Martin Young

Personal information
- Born: 15 April 1924 Coalville, Leicestershire, England
- Died: 18 June 1993 (aged 69) Cape Town, South Africa
- Batting: Right-handed
- Bowling: Right-arm slow

Career statistics
| Competition | First-class | List A |
| Matches | 475 | 2 |
| Runs scored | 24,555 | 22 |
| Batting average | 30.69 | 11.00 |
| 100s/50s | 40/113 | 0/0 |
| Top score | 198 | 21 |
| Balls bowled | 208 | – |
| Wickets | 4 | – |
| Bowling average | 43.00 | – |
| 5 wickets in innings | 0 | – |
| 10 wickets in match | 0 | – |
| Best bowling | 2/35 | – |
| Catches/stumpings | 178/– | 1/– |
- Source: CricketArchive, 12 April 2023

= Martin Young (cricketer) =

English cricketer

Douglas Martin Young (15 April 1924 – 18 June 1993) was an English first-class cricketer who played for Gloucestershire and Worcestershire. He was a right-handed opening batsman.

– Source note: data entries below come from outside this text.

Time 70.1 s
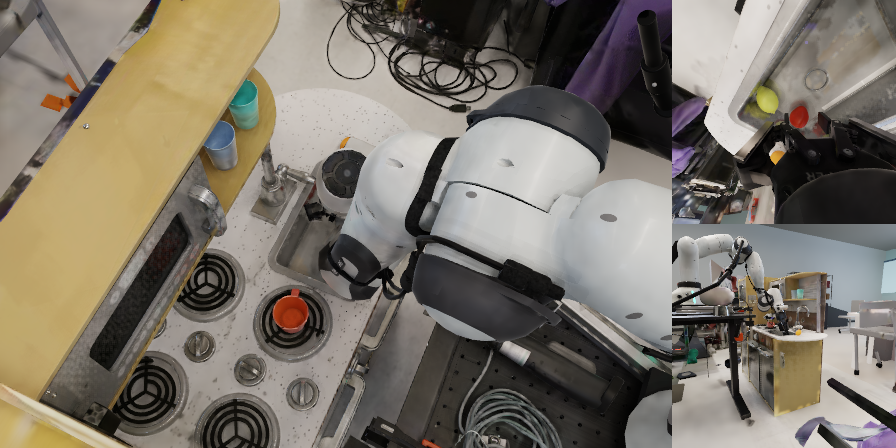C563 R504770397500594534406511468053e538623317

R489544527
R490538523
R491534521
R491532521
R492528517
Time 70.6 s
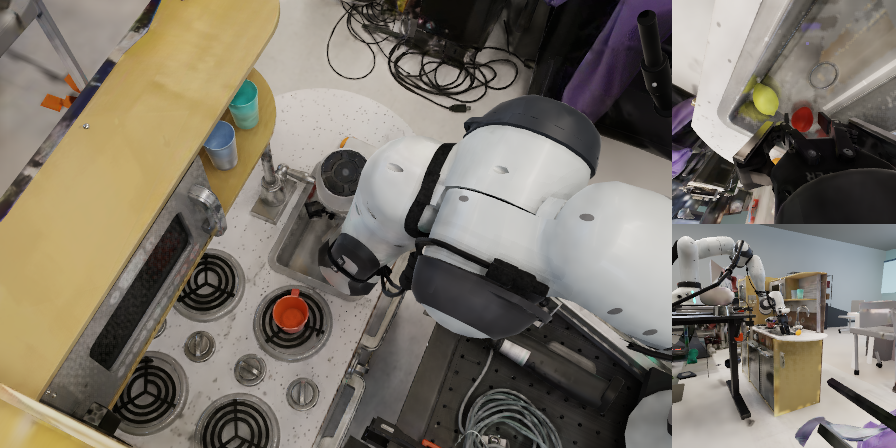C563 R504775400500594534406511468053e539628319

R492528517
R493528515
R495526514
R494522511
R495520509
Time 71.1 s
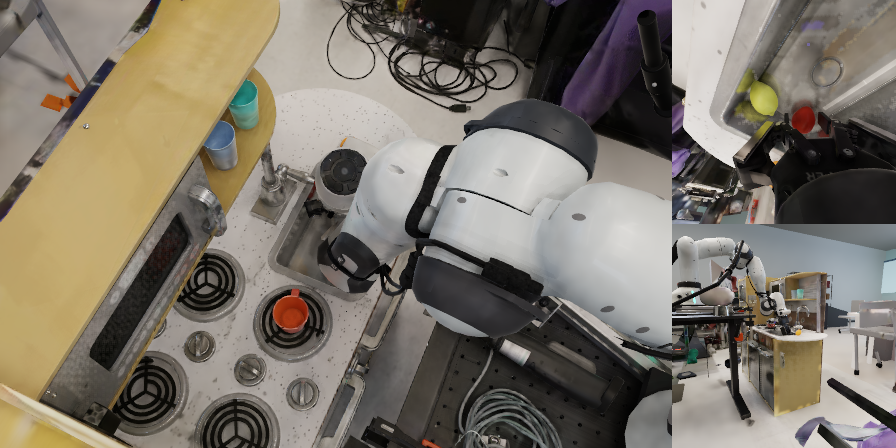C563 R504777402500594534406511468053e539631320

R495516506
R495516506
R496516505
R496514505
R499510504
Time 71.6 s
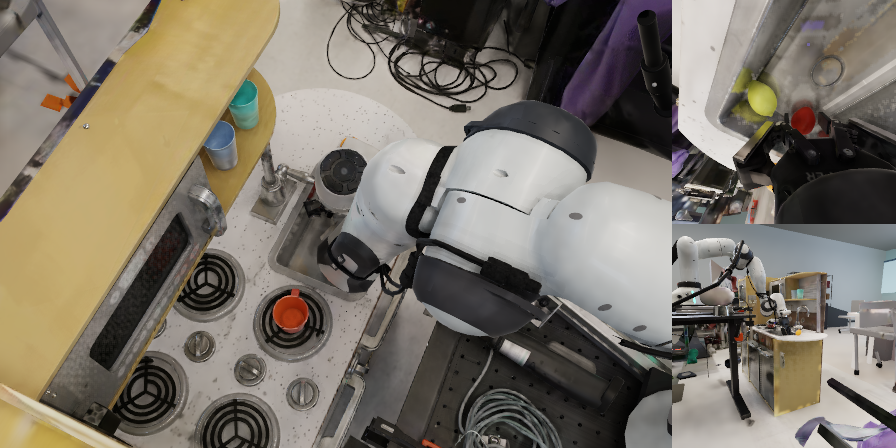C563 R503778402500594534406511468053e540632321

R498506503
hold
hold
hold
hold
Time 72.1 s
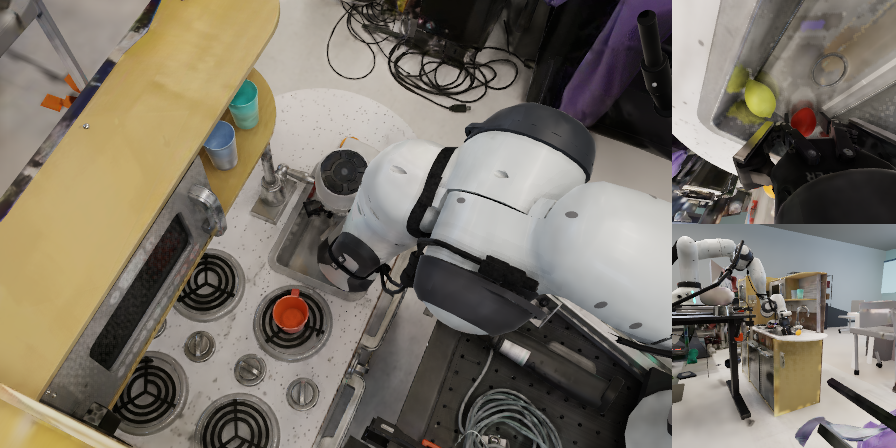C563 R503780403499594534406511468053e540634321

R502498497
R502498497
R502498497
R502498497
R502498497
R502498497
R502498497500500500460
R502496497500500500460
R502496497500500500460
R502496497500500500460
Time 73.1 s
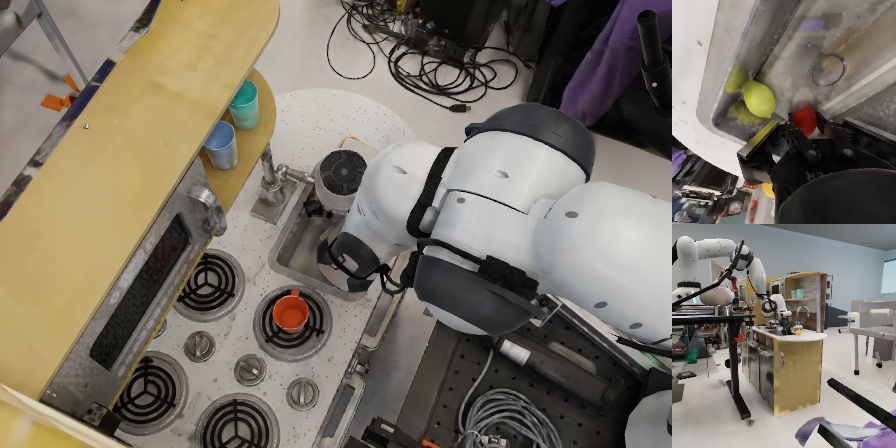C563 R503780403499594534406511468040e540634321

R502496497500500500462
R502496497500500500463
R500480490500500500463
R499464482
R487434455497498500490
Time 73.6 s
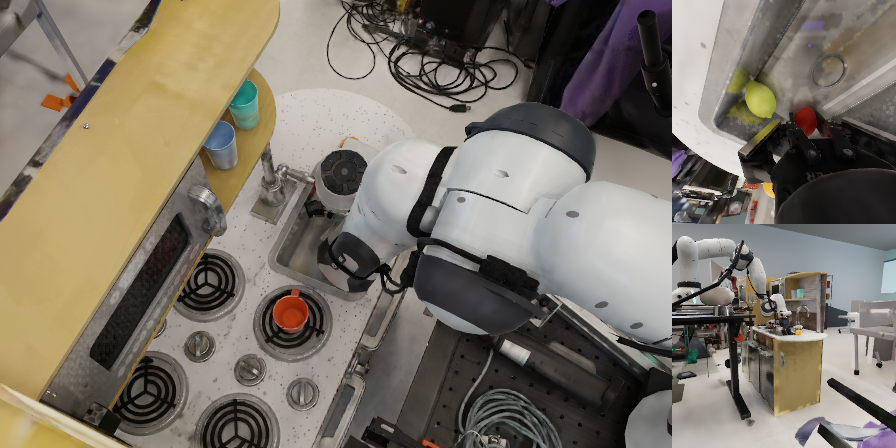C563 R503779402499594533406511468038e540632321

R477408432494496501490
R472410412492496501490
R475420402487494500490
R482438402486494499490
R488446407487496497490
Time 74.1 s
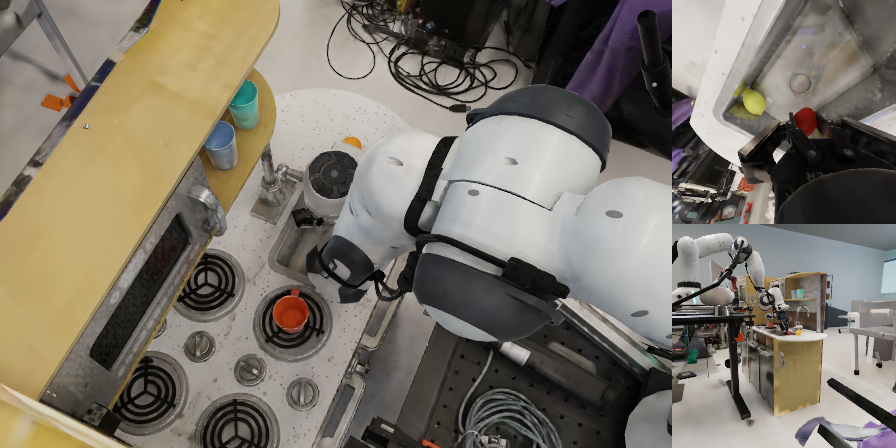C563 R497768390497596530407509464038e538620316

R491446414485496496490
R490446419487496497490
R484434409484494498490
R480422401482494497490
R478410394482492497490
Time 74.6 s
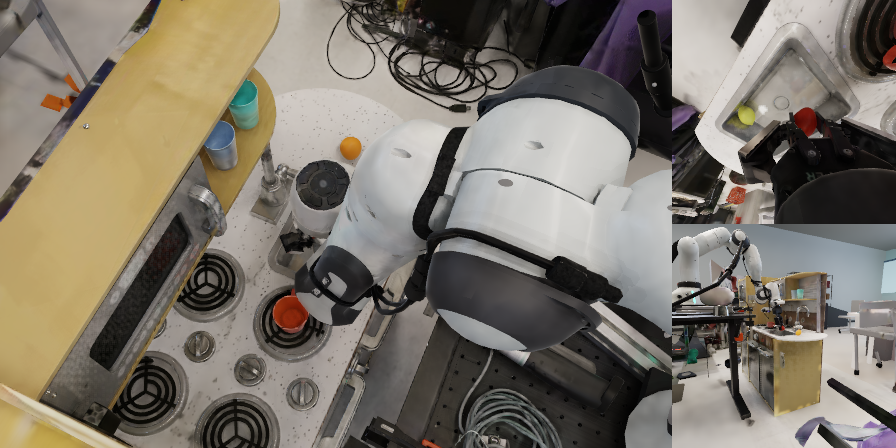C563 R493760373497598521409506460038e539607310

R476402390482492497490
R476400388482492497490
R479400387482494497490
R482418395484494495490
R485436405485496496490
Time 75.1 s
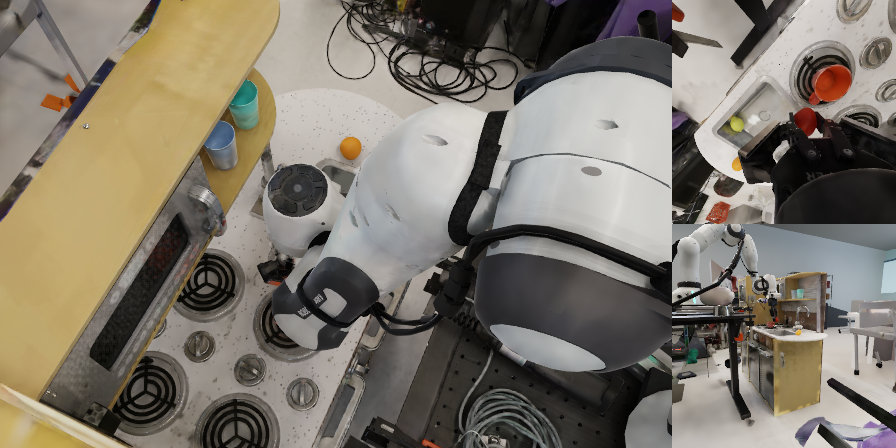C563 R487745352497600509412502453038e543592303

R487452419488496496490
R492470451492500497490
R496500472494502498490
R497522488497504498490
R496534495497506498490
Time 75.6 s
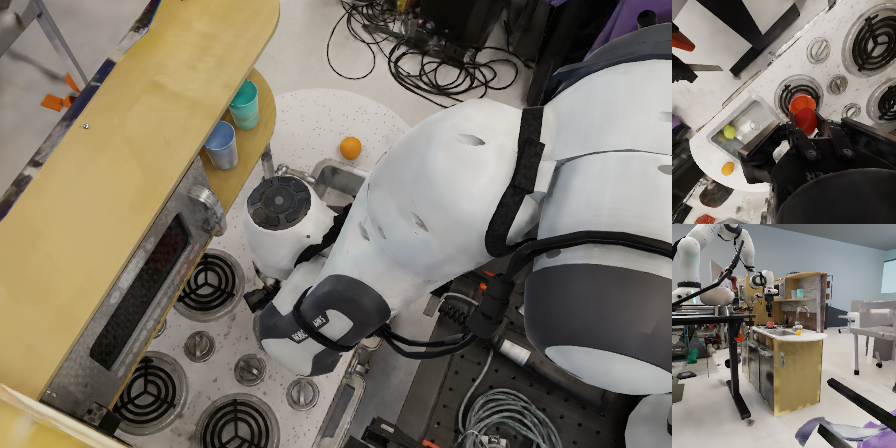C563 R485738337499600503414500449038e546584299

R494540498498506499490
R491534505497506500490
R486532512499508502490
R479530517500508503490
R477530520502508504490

Young played for Worcestershire from 1946 to 1948, then for Gloucestershire from 1949 to 1964. He scored 23,400 runs in his career with Gloucestershire, including 40 hundreds. His most prolific year came in 1959 when he managed 2090 runs. It was the second time that he had passed 2000 runs in a season, having also done so in 1955. In 1962 he put on 395 with Ronald Nicholls against Oxford University which remains the highest first-class opening stand by Gloucestershire; Young made his highest first-class score of 198.

After his playing career ended he emigrated to South Africa, where he appeared regularly on radio as a cricket commentator.